Alternatively, it is the same sort of pleasant fiction that is being fed to CEOs about their workforce being able to be replaced Real Soon.
"The harsh reality" "he perfectly captured" "architectural decisions that make senior engineers weep" "fundamental issue"
It makes me wonder whether a whole class of writing is going to be deprecated because the cadence is just too similar to LLM outputs.
FSV = full slop version
LLMs are still too sycophantic. The ideal agent needs to say no increasingly as time moves on, explaining why new requirements would conflict with existing commitments, and grunt awkwardly and emit enough noxious fumes so that business people only come forward with their most pressing needs rather than wavering whims.

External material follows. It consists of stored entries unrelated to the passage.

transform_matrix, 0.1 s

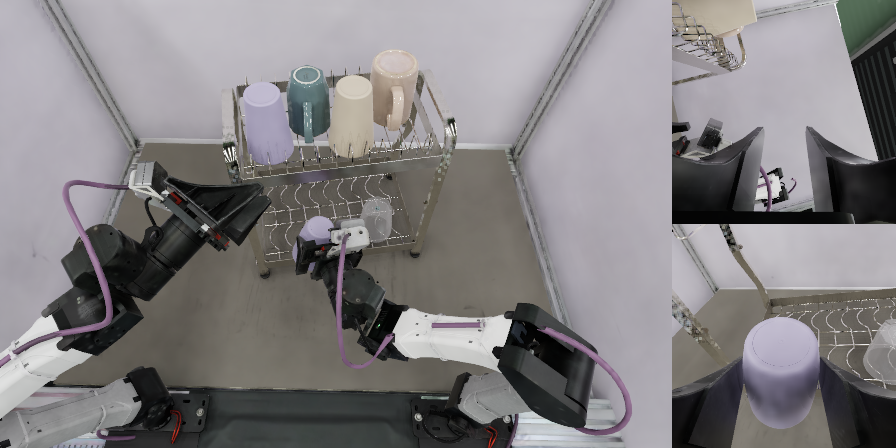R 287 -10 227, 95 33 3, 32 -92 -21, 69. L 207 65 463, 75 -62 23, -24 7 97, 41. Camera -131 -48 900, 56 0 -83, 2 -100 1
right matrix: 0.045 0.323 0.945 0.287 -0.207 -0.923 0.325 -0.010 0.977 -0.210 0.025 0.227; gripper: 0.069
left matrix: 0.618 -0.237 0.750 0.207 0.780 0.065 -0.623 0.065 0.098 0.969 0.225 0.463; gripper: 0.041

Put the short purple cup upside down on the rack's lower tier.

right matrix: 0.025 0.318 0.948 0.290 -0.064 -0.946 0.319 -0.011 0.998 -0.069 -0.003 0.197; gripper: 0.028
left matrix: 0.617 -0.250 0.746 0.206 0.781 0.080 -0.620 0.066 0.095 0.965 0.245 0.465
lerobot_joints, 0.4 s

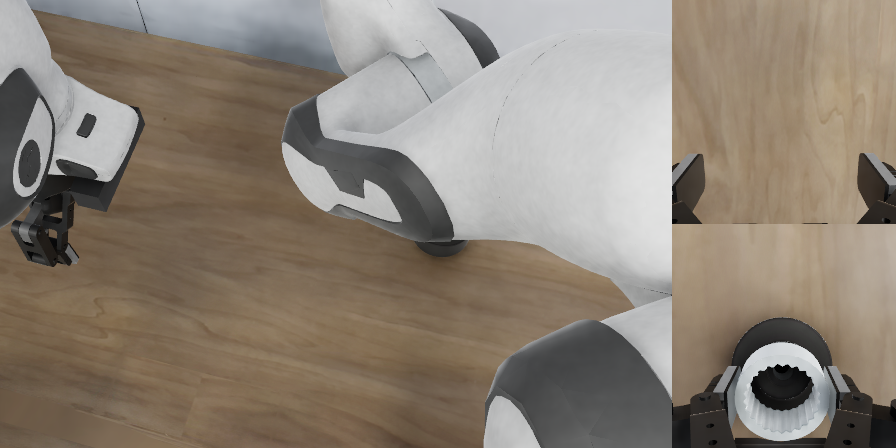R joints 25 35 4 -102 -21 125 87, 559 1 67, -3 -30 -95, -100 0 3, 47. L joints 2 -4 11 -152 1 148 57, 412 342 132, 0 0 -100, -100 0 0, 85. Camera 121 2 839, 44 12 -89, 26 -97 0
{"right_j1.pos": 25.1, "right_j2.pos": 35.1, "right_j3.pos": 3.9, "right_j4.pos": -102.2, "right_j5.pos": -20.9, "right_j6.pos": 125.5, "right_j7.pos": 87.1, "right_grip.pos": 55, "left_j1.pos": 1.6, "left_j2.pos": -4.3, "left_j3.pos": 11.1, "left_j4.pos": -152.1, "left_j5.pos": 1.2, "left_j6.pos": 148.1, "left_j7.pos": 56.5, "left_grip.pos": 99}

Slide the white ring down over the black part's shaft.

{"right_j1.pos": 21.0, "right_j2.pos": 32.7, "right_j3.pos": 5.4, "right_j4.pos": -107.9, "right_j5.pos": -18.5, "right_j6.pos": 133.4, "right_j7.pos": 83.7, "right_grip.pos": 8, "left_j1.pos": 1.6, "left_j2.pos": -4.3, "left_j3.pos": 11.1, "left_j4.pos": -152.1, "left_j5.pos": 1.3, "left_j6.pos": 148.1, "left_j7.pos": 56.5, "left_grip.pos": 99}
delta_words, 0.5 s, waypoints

Other people who have more or a lot of experience with coding, help them and everybody profits in the end.
I understand that it becomes a problem with some businesses but others may profit too.
It's not all bad.
They don't seem to have a 'cohesive worldview'; additional context can easily sway them from one conclusion to the opposite conclusion. A large part of coding is about decision-making and prioritization; it's difficult to perform well at either of these tasks unless your worldview is internally consistent.
> How Senior Engineers Clean Up Code and Scale Products with AI
> Partnering with us means investing in quality, not just speed. We leverage AI to accelerate development and testing,
https://donado.co/en/articles/2025-08-02-prototype-to-mvp/
Company hires a bunch of young MBAs from prestigious universities who don't know how to code; pay them large salaries to produce a massive pile of junk which doesn't work. Pay some engineer with 10+ years of experience to be a 'code janitor' to clean up the mess to actually make it work.
Quite dystopian considering that the experienced engineer could probably build the whole thing in 1/10th of the time from scratch.
This would align with the trend of companies imposing an increasing number of arbitrary and counter-productive constraints on engineers whilst simultaneously expecting them to be more productive.